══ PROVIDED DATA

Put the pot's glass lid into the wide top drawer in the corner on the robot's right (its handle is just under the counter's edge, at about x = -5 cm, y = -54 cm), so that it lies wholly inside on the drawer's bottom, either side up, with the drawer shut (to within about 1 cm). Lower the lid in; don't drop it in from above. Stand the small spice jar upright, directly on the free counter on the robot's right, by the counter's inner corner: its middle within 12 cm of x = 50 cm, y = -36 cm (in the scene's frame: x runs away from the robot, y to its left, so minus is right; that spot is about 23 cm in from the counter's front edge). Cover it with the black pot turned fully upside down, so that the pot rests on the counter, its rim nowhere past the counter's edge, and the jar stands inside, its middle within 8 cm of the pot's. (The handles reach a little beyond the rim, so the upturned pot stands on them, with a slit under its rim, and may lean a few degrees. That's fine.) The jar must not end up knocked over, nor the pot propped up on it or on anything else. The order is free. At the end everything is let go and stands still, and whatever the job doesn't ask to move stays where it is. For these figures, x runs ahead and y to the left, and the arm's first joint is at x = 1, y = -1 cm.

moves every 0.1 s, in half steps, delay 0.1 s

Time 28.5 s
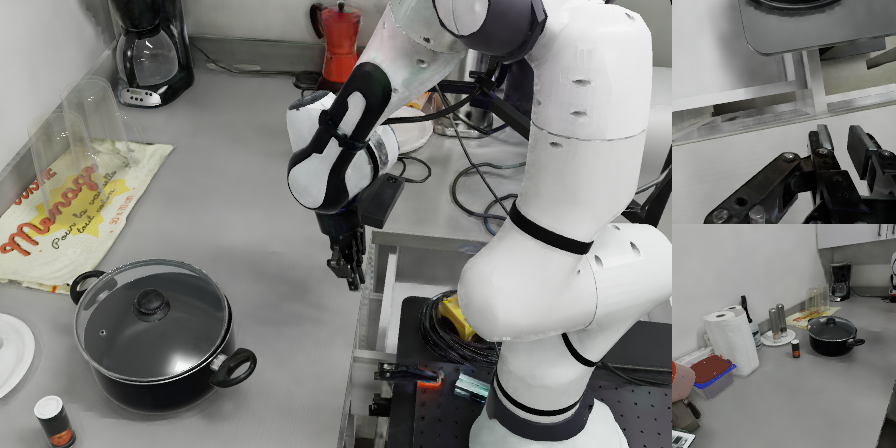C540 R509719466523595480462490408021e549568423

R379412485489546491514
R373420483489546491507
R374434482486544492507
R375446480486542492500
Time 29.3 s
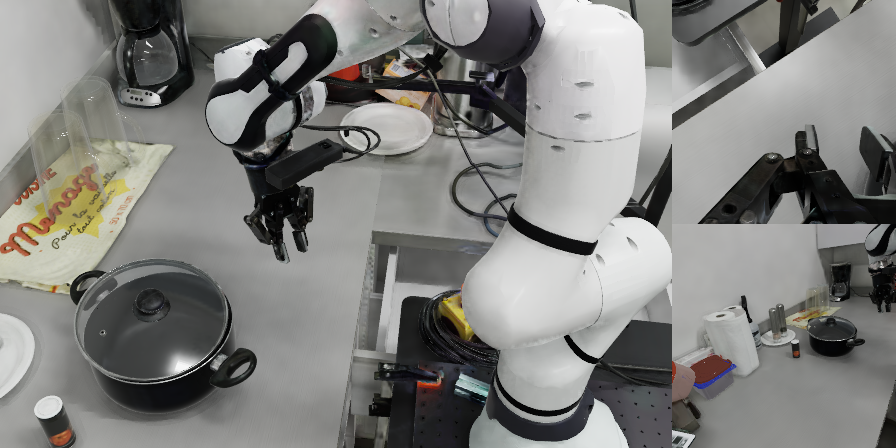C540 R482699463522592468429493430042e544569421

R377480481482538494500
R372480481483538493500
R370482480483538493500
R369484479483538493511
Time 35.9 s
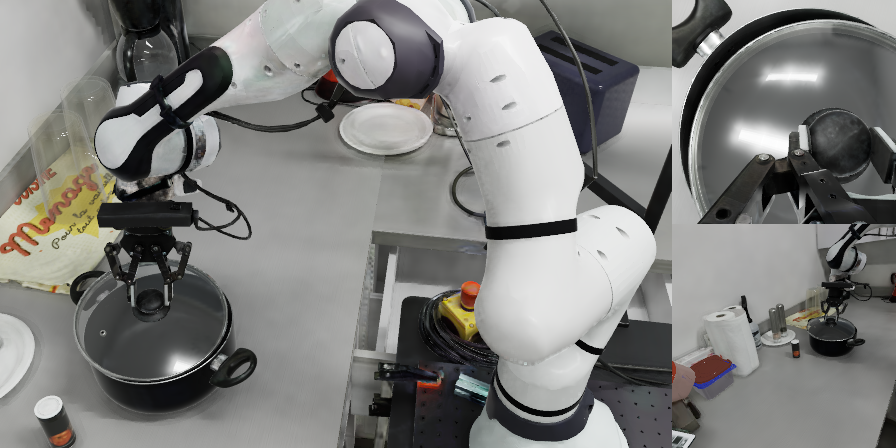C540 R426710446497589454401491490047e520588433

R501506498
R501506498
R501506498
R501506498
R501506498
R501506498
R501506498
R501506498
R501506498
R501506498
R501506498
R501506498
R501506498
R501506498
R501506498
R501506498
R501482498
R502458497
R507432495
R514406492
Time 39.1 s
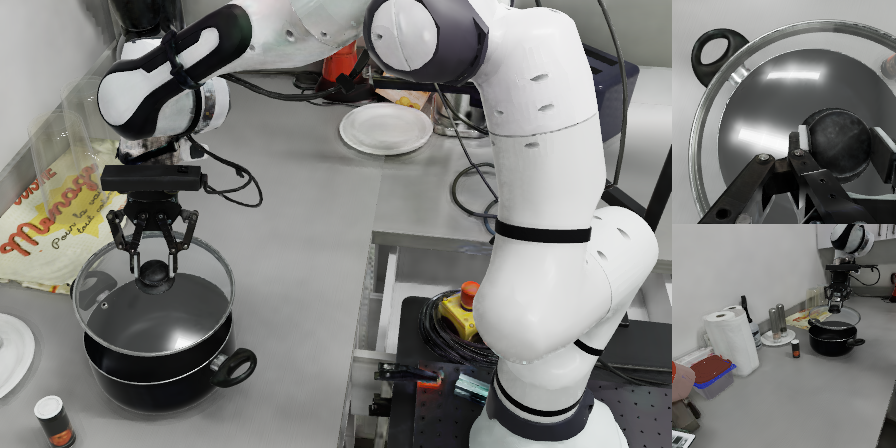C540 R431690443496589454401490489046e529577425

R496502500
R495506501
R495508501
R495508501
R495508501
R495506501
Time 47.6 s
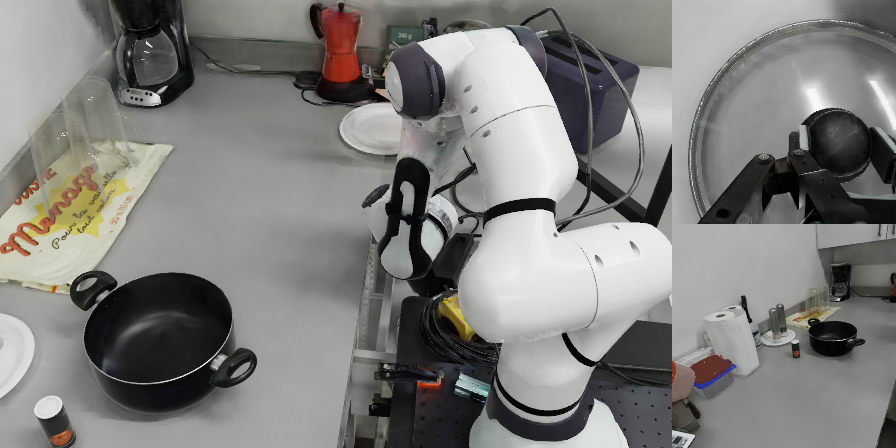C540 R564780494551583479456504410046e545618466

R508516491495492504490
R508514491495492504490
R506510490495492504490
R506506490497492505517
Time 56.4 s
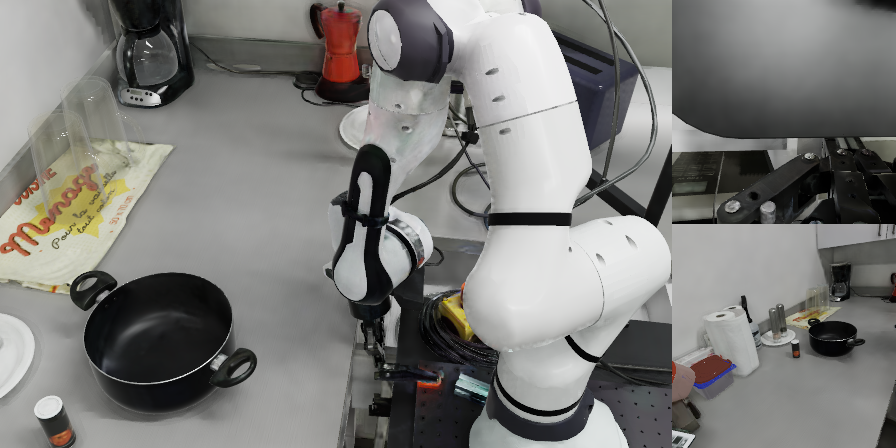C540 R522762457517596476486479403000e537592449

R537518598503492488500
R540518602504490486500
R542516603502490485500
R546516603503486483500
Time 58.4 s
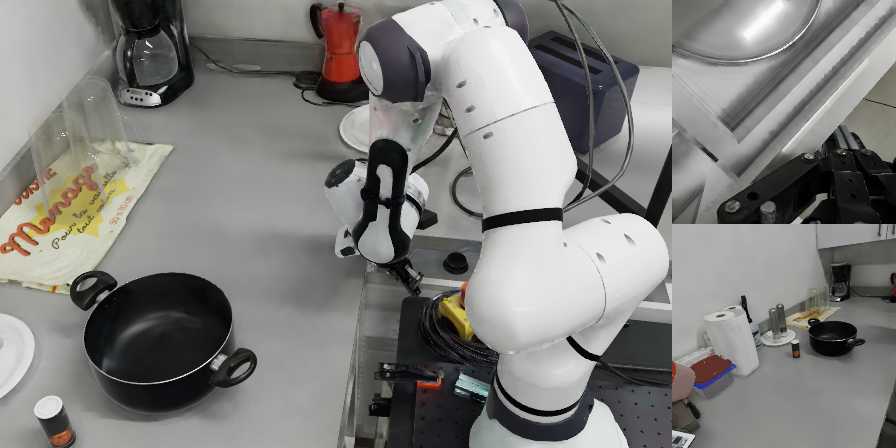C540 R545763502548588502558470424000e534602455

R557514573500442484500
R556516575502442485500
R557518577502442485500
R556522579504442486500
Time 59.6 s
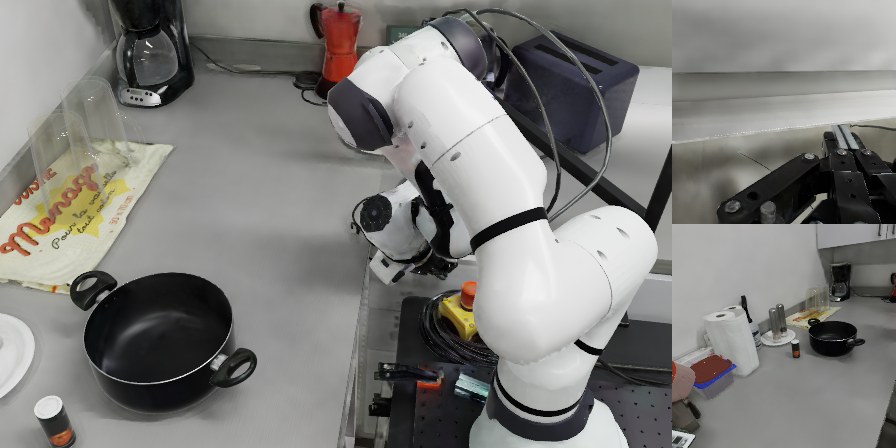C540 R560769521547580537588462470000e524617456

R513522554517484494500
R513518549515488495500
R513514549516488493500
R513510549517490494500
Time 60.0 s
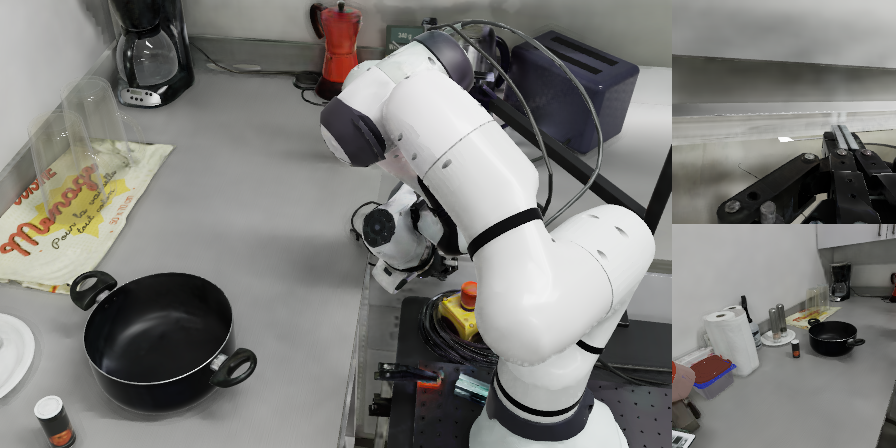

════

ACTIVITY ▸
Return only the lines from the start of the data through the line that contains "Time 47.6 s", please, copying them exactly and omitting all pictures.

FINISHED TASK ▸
Put the pot's glass lid into the wide top drawer in the corner on the robot's right (its handle is just under the counter's edge, at about x = -5 cm, y = -54 cm), so that it lies wholly inside on the drawer's bottom, either side up, with the drawer shut (to within about 1 cm). Lower the lid in; don't drop it in from above. Stand the small spice jar upright, directly on the free counter on the robot's right, by the counter's inner corner: its middle within 12 cm of x = 50 cm, y = -36 cm (in the scene's frame: x runs away from the robot, y to its left, so minus is right; that spot is about 23 cm in from the counter's front edge). Cover it with the black pot turned fully upside down, so that the pot rests on the counter, its rim nowhere past the counter's edge, and the jar stands inside, its middle within 8 cm of the pot's. (The handles reach a little beyond the rim, so the upturned pot stands on them, with a slit under its rim, and may lean a few degrees. That's fine.) The jar must not end up knocked over, nor the pot propped up on it or on anything else. The order is free. At the end everything is let go and stands still, and whatever the job doesn't ask to move stays where it is. For these figures, x runs ahead and y to the left, and the arm's first joint is at x = 1, y = -1 cm.

moves every 0.1 s, in half steps, delay 0.1 s

Time 28.5 s
C540 R509719466523595480462490408021e549568423

R379412485489546491514
R373420483489546491507
R374434482486544492507
R375446480486542492500
Time 29.3 s
C540 R482699463522592468429493430042e544569421

R377480481482538494500
R372480481483538493500
R370482480483538493500
R369484479483538493511
Time 35.9 s
C540 R426710446497589454401491490047e520588433

R501506498
R501506498
R501506498
R501506498
R501506498
R501506498
R501506498
R501506498
R501506498
R501506498
R501506498
R501506498
R501506498
R501506498
R501506498
R501506498
R501482498
R502458497
R507432495
R514406492
Time 39.1 s
C540 R431690443496589454401490489046e529577425

R496502500
R495506501
R495508501
R495508501
R495508501
R495506501
Time 47.6 s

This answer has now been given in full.